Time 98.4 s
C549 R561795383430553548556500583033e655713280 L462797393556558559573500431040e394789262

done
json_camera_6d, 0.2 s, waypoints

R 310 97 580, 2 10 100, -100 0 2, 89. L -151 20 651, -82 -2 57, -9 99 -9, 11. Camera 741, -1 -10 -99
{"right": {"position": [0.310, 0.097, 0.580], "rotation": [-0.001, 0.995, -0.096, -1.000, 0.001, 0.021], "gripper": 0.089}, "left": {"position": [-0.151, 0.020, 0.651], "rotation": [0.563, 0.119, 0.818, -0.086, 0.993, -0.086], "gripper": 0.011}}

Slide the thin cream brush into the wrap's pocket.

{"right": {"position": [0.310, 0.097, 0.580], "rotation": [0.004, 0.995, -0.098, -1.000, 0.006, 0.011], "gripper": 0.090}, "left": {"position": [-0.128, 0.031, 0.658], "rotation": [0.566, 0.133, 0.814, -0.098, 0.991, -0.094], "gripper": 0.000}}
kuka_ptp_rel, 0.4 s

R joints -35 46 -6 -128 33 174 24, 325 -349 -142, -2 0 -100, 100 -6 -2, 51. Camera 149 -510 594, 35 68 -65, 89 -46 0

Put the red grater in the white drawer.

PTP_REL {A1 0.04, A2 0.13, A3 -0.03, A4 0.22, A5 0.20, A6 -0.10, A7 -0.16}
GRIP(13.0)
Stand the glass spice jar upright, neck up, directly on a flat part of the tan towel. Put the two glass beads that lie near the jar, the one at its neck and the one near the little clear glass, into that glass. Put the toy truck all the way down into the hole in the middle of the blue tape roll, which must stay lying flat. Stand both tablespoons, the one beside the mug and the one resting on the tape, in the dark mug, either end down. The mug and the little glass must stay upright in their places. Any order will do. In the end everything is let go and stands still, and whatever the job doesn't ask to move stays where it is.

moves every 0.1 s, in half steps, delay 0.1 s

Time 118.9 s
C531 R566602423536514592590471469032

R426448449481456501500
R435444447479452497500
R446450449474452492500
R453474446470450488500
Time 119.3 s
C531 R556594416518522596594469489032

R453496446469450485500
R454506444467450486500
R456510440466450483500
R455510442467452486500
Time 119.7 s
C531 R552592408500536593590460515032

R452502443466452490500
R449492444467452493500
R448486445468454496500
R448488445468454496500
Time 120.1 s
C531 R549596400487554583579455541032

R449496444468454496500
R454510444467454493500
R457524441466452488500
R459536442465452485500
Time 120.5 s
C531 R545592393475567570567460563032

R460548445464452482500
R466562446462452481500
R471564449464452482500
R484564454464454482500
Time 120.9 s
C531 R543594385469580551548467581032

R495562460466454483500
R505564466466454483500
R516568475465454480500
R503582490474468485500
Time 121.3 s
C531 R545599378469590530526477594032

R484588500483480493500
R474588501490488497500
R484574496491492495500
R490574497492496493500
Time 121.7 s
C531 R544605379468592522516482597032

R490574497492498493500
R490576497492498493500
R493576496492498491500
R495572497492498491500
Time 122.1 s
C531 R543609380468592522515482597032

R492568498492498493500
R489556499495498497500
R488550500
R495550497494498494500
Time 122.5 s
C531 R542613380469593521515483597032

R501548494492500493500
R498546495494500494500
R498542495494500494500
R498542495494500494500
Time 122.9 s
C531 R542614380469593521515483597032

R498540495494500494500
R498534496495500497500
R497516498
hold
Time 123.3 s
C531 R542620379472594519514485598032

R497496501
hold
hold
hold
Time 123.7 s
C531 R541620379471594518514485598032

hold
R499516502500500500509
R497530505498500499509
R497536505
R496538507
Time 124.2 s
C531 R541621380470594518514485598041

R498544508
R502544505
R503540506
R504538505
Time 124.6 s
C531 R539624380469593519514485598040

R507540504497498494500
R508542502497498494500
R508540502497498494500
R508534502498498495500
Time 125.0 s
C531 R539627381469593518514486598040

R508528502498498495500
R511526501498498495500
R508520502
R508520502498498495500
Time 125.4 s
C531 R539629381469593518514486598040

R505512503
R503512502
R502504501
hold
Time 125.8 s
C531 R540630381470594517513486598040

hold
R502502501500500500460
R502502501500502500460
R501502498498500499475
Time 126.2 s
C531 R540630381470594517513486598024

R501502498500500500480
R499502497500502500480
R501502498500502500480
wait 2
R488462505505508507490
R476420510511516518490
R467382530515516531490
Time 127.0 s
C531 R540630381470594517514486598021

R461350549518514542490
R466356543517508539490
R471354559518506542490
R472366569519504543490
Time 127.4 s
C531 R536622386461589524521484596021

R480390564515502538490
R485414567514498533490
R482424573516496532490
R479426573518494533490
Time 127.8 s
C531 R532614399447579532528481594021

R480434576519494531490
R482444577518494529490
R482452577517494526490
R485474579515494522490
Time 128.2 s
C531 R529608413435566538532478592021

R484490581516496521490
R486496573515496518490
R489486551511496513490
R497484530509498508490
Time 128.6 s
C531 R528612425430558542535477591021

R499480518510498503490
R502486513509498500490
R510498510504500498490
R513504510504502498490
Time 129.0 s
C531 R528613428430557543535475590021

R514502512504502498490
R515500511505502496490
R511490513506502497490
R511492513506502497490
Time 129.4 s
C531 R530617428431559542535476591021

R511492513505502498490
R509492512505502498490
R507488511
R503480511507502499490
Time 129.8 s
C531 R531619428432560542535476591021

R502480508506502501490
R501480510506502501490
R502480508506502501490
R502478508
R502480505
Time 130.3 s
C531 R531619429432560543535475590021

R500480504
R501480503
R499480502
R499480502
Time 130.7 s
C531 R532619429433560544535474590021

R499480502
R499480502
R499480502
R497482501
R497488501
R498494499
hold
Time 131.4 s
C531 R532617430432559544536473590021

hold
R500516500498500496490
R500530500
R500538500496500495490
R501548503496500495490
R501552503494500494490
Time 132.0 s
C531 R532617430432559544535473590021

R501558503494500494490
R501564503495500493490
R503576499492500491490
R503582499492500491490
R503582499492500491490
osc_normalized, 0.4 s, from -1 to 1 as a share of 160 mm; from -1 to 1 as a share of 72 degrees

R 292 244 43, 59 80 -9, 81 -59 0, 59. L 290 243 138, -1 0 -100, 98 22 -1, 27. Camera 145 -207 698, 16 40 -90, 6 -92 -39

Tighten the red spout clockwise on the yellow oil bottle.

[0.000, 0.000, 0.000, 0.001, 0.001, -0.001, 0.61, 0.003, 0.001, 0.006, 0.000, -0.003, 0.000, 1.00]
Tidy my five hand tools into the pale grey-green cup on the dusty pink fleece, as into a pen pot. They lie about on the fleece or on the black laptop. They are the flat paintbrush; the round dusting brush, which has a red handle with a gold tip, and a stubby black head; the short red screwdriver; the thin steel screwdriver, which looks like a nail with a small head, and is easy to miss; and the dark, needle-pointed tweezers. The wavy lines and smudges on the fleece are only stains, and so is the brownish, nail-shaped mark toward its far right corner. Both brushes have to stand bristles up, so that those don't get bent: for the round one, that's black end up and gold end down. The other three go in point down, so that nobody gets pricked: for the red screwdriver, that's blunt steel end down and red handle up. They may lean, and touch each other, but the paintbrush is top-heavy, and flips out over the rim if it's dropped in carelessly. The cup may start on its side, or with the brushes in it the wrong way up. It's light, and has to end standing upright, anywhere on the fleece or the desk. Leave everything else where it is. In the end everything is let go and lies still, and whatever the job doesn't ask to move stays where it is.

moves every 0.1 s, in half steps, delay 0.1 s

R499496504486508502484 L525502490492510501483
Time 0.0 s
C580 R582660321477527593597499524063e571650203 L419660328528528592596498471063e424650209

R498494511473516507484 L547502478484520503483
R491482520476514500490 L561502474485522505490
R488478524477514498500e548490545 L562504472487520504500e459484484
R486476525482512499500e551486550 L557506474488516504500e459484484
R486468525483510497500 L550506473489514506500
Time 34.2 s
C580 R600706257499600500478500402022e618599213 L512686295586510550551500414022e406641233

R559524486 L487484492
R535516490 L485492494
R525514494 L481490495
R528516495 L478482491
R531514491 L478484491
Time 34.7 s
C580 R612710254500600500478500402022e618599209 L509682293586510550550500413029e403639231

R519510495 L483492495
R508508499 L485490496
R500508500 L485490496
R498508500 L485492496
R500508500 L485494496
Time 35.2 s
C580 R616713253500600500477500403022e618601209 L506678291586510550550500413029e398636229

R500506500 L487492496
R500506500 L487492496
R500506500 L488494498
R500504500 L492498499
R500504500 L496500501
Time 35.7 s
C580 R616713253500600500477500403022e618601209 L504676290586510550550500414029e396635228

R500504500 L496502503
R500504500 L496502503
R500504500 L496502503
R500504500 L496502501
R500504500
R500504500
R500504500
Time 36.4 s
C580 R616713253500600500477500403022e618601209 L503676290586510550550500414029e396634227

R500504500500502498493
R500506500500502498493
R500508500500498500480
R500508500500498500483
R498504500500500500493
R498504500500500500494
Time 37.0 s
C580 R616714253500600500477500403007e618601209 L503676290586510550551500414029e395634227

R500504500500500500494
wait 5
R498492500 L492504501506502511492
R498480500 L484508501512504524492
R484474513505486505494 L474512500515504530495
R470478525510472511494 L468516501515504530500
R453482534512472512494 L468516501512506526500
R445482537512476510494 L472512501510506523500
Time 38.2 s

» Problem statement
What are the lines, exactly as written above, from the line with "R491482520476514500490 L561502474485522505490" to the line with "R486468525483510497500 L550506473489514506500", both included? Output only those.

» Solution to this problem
R491482520476514500490 L561502474485522505490
R488478524477514498500e548490545 L562504472487520504500e459484484
R486476525482512499500e551486550 L557506474488516504500e459484484
R486468525483510497500 L550506473489514506500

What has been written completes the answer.